Note that the last transformation (T1) occurs first if you think about applying the transformation to the objects one by one in physical space. This is assuming NXtransformations are passive transformations.

As a side question: is ../baseposition/R3 valid? Or does it need to be entry/instrument/baseposition/R3? Or is both allowed?

PeterC-DLS commented 1 year ago

~You are correct that T3T2T1 is the passive transformation and we should be explicitly use active transformations so that Tf=T1T2T3 or reverse the dependency chain.~

The equation is correct as each step in the transformations dependency chain is specified as an active transformation and the Tf actively transforms the component in the laboratory frame.

prjemian commented 1 year ago

@woutdenolf asked:

As a side question: is ../baseposition/R3 valid? Or does it need to be entry/instrument/baseposition/R3? Or is both allowed?

In the manual's nxdl_desc documentation, there is this text:

From the HDF5 documentation:

Note that relative path names in HDF5 do not employ the ../ notation, the UNIX notation indicating a parent directory, to indicate a parent group.

In the case of @depends_on= values, we are not bound by the limitation of HDF5 since we implement these transformations once the HDF5 files has been read.

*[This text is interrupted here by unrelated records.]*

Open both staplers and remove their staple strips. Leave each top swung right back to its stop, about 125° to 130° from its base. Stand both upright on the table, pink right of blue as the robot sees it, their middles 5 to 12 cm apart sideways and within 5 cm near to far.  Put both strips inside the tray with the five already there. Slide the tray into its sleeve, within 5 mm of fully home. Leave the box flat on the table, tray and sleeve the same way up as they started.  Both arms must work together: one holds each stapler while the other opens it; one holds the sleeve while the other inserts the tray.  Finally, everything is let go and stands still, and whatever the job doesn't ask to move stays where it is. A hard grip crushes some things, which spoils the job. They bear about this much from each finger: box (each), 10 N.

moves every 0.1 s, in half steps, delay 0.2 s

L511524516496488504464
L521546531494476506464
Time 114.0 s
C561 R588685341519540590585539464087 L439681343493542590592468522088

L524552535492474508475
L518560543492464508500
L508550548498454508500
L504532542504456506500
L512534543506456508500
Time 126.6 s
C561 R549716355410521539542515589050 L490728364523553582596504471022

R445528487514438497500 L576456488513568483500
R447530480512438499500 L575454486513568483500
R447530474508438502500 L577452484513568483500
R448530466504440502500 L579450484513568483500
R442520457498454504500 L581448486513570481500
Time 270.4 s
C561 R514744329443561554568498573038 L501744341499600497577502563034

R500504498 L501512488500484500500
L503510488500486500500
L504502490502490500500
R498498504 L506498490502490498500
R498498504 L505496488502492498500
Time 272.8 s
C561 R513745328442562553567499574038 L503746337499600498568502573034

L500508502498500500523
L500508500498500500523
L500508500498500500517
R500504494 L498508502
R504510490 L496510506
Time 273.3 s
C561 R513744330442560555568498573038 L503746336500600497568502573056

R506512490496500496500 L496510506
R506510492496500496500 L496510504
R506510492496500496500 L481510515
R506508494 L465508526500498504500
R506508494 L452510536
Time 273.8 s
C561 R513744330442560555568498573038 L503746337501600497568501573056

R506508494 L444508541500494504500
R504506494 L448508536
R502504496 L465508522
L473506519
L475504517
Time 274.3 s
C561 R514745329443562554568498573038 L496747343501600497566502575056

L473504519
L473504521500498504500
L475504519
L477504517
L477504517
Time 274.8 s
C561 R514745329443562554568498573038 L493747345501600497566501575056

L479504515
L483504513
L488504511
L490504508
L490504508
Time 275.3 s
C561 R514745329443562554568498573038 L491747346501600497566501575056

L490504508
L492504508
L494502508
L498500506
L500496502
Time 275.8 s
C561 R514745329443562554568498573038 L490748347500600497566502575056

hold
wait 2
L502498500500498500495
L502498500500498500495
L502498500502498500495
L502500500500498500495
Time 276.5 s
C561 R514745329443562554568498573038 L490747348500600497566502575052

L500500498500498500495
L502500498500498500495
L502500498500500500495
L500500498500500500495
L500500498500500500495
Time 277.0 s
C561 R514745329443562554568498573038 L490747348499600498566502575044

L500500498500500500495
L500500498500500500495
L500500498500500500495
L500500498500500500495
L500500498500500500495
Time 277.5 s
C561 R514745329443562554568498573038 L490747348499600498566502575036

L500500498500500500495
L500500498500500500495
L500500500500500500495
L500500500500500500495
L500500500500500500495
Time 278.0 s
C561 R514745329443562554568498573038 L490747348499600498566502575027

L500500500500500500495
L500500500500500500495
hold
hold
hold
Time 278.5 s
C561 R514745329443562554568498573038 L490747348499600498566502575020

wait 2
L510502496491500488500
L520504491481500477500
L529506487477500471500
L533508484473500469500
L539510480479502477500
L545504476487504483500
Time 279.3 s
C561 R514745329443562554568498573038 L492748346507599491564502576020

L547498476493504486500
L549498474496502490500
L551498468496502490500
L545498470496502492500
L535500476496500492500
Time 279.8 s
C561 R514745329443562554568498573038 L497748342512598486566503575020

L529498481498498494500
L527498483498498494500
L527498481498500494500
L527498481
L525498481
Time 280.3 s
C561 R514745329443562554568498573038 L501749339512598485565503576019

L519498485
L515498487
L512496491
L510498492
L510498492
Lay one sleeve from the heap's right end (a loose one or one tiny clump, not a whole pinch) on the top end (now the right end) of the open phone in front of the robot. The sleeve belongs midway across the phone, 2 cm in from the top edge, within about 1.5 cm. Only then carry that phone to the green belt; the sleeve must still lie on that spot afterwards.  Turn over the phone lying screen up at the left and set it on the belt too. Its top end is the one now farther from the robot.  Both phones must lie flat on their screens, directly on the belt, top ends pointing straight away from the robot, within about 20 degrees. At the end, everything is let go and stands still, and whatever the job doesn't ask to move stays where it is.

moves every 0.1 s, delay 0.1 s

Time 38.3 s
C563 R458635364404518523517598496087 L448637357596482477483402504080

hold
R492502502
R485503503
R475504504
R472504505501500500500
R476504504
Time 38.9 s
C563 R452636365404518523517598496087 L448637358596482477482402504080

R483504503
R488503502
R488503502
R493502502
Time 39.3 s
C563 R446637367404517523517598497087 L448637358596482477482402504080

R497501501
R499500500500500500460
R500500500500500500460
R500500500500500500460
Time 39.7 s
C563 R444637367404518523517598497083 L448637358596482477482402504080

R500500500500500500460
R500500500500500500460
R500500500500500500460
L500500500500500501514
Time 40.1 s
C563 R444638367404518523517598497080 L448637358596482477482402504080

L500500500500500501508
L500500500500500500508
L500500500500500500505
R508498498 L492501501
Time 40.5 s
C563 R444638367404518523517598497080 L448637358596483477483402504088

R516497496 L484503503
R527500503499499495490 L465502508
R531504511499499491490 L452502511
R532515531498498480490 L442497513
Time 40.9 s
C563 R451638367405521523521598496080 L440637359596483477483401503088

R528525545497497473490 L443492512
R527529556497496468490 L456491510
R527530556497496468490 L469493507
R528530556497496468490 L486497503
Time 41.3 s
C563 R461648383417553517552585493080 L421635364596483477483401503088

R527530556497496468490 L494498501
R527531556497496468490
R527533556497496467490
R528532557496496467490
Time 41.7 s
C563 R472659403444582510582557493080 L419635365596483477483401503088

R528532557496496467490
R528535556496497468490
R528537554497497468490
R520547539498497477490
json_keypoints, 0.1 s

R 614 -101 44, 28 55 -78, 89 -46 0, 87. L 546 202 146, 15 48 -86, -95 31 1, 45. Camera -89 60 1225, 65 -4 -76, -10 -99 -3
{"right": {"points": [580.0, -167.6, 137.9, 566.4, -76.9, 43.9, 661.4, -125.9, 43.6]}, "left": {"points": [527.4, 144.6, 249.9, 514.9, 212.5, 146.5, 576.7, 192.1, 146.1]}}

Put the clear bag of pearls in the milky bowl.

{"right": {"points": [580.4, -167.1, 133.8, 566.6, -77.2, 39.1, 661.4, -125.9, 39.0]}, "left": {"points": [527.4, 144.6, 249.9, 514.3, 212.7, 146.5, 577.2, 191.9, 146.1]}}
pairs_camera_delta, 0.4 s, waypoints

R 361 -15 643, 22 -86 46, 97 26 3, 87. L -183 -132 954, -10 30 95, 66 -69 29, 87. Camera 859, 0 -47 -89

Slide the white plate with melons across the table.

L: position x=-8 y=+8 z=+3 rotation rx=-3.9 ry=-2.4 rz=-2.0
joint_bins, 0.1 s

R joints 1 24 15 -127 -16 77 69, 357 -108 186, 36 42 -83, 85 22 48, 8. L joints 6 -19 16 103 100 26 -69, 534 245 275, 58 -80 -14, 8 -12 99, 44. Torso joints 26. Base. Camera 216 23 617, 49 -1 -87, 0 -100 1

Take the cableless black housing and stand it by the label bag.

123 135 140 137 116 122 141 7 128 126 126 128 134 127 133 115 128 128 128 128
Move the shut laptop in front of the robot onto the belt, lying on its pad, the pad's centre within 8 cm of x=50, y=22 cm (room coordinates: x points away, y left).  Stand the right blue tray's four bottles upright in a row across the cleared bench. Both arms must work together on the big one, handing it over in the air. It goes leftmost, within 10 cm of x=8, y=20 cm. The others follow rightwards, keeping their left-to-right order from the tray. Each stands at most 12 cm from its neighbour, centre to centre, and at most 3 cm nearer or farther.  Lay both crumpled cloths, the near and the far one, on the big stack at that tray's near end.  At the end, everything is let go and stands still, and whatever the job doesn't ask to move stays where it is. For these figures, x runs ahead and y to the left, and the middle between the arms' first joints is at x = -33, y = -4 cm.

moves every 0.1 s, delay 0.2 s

To be consistent with the rules for HDF5, it would be very helpful to use the same rule for @depends_on as the rule as limited by the HDF5 documentation.

I am not certain we have ever been clear whether we allow for relative paths or require absolute paths. We should clarify the documentation as to what types of addressing (relative or absolute are allowed.

PeterC-DLS commented 1 year ago

I have used relative addressing in my code as writers may not be aware of the absolute location of the destination and/or do not resolve it dynamically.